I follow Travis until we get to the living room. It's an open space with a huge couch and a big TV over a fireplace that crackles away. It feels homey, the decorator did a good job. But I can see some personal touches as well, some pictures on the walls and a display of his Super Bowl rings on a shelf.

Travis puts Thea down on the couch and tucks blankets around her before setting up frozen on the TV. "I'm going to talk to Mommy, okay? And then I'm gonna make you hot chocolate" he kisses her forehead and wipes her tears.

"with extra chocolate sirup and whipped cream?" she looks up at him with big eyes. "is there any other way to make hot chocolate" he grins at her, which makes a small smile appear on her otherwise sad face.

Travis takes my hand and leads me to the other room. When he wraps his arms around me, I can't keep the tears in anymore. If I thought my breakdown in the hotel was bad, this is worse. Sobs take over my body, making me shake, And I struggle to catch my breath.
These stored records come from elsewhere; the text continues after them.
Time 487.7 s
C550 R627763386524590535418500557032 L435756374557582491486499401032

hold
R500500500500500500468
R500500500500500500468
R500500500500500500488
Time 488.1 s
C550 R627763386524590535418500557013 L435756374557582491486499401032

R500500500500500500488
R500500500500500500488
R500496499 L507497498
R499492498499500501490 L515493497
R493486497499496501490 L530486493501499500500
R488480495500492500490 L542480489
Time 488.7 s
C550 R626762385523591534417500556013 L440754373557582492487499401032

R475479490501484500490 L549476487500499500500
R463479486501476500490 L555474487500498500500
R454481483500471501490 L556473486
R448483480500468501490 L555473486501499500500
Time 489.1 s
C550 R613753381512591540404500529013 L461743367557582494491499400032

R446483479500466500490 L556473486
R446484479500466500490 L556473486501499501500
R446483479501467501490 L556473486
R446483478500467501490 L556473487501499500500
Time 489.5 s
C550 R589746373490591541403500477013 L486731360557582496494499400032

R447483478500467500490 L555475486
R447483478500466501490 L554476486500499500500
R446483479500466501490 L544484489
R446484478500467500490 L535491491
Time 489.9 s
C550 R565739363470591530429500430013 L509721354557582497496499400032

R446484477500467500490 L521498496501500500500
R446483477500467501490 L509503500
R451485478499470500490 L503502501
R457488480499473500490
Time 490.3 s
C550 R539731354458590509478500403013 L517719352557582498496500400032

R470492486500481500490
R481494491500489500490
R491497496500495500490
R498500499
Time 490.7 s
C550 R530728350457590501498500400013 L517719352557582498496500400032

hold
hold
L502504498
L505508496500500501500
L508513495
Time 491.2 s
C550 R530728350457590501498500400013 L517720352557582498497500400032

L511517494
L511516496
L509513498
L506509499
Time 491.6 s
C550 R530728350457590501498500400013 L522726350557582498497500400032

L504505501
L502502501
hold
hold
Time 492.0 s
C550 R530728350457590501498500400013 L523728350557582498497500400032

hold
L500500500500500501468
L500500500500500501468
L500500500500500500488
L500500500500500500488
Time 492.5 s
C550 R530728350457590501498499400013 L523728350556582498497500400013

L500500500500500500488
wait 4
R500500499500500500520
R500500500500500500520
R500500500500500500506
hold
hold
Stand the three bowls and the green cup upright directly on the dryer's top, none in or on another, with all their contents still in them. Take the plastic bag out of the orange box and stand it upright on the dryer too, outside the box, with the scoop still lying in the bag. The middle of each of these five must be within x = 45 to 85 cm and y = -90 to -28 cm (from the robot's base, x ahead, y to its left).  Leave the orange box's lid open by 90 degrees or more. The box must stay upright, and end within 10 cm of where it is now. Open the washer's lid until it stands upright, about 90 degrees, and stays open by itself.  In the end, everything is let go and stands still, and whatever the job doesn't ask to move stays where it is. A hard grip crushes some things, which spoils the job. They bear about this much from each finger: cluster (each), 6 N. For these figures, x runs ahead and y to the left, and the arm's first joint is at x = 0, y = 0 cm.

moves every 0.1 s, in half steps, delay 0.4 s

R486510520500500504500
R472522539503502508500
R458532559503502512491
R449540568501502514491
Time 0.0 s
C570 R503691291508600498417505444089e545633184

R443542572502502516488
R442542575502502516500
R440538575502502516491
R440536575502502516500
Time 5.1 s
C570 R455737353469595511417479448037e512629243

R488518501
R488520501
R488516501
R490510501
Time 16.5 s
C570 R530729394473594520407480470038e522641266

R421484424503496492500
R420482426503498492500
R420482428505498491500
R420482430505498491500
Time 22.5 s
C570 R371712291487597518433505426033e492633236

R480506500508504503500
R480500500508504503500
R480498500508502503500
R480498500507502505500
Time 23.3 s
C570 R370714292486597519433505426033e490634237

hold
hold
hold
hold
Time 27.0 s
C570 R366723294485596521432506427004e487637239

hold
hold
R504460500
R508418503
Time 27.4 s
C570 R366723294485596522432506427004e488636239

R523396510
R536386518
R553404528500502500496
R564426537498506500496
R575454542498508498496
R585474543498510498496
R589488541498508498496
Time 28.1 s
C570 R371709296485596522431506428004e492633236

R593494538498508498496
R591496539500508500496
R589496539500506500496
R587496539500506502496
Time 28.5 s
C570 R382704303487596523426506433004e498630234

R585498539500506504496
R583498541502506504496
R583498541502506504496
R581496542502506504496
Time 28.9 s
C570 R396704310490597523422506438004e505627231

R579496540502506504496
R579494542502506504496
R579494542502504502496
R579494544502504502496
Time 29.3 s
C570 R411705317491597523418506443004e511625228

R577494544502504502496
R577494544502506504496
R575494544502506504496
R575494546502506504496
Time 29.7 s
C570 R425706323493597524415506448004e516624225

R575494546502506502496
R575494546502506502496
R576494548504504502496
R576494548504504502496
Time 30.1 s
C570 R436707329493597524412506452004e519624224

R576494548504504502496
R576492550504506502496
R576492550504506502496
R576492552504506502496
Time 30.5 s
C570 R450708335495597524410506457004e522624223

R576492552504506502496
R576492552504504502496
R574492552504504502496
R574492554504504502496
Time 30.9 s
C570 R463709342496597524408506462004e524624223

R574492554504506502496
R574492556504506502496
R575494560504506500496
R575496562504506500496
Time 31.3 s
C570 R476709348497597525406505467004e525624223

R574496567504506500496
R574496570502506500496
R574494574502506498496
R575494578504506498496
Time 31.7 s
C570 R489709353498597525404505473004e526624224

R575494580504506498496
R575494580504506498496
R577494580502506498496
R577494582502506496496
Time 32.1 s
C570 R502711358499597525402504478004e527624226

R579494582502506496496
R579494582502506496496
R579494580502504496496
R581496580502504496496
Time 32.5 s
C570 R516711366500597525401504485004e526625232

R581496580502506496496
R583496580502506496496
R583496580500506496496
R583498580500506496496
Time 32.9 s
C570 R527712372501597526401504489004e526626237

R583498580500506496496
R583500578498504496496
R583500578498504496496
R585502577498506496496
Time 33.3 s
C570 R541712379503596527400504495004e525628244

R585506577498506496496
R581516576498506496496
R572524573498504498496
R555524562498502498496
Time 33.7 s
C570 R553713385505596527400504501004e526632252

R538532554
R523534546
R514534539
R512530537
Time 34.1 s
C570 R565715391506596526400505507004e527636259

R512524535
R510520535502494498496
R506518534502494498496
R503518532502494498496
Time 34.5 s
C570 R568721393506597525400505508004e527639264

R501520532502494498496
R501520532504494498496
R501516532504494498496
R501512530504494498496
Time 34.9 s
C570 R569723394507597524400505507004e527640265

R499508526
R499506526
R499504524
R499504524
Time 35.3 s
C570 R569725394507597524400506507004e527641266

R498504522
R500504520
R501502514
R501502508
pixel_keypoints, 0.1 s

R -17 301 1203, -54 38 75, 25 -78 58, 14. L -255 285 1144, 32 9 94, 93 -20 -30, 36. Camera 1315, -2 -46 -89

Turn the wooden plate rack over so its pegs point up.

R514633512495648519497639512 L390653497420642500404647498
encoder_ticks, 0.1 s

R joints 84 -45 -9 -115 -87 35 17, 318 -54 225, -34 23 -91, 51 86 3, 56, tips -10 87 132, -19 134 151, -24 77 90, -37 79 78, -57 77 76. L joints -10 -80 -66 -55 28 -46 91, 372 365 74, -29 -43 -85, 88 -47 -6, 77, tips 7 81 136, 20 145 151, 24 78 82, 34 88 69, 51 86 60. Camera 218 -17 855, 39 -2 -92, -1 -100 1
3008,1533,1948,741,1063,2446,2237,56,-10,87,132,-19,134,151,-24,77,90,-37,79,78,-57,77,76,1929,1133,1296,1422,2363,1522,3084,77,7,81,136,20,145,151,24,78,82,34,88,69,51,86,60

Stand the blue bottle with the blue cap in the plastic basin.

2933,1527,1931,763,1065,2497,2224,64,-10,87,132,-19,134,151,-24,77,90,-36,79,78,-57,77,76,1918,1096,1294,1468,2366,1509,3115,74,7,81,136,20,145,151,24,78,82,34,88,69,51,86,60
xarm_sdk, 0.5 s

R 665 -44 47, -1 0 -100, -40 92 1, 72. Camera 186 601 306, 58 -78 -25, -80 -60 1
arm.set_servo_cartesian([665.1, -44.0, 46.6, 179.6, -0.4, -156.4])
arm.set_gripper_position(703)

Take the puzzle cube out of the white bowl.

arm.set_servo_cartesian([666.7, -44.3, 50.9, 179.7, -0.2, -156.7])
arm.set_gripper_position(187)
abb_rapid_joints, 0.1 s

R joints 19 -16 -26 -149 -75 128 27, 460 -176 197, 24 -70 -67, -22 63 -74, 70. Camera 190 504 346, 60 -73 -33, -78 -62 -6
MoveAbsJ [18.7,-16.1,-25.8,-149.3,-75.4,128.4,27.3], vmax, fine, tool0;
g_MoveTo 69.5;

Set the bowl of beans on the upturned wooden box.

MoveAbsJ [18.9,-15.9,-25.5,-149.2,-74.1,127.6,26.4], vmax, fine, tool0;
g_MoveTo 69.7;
"it's okay baby. Let it all out. I'm here. you're safe. Nothing can hurt you here" he soothes me, and I try to take comfort in the warmth he offers. This is all I wanted, I wanted to be in his arms again because that's where I feel safe. And I was right. This is where I know I can break because he will be there to hold me up. I don't always have to be so strong when I'm around him, I know he will take care of me.

I don't know how long I cry, but eventually, the sobs slow after hitting a peak and I start to calm down. You can only stay panicked for so long before your body naturally calms down. You might not feel any better, but at least you're not a sobbing mess anymore.

"what happened?" he asks as he runs his fingers through my long hair. "I saw joe" I rasp out.

His body tenses for a second before it relaxes again. I haven't told him what went down between me and joe, only bits and pieces. All he really knows is that it ended badly. The details I'm keeping close to my chest, at least for now. there is no need to share the darkness, I don't want to taint what we are building together.

"okay? Where did you see him?" he says and lead me over to the kitchen table where he takes a seat and places me in his lap. His arms are still tightly around me, giving me the strength I need to tell him what's going on.

"Liz... joes' mom, texted me and asked if we wanted to come over. She missed Thea and wanted to see her granddaughter. I thought it was fine because she promised that joe wouldn't be there. God she even promised he wasn't in town. So we showed up, it was a little awkward at first, but we settled in and had a decent time." in the beginning it wasn't so bad, I was having a decent time and Thea deserves to spend time with that side of her family, it's not their fault that joe is how it is. But I should never have trusted their intentions.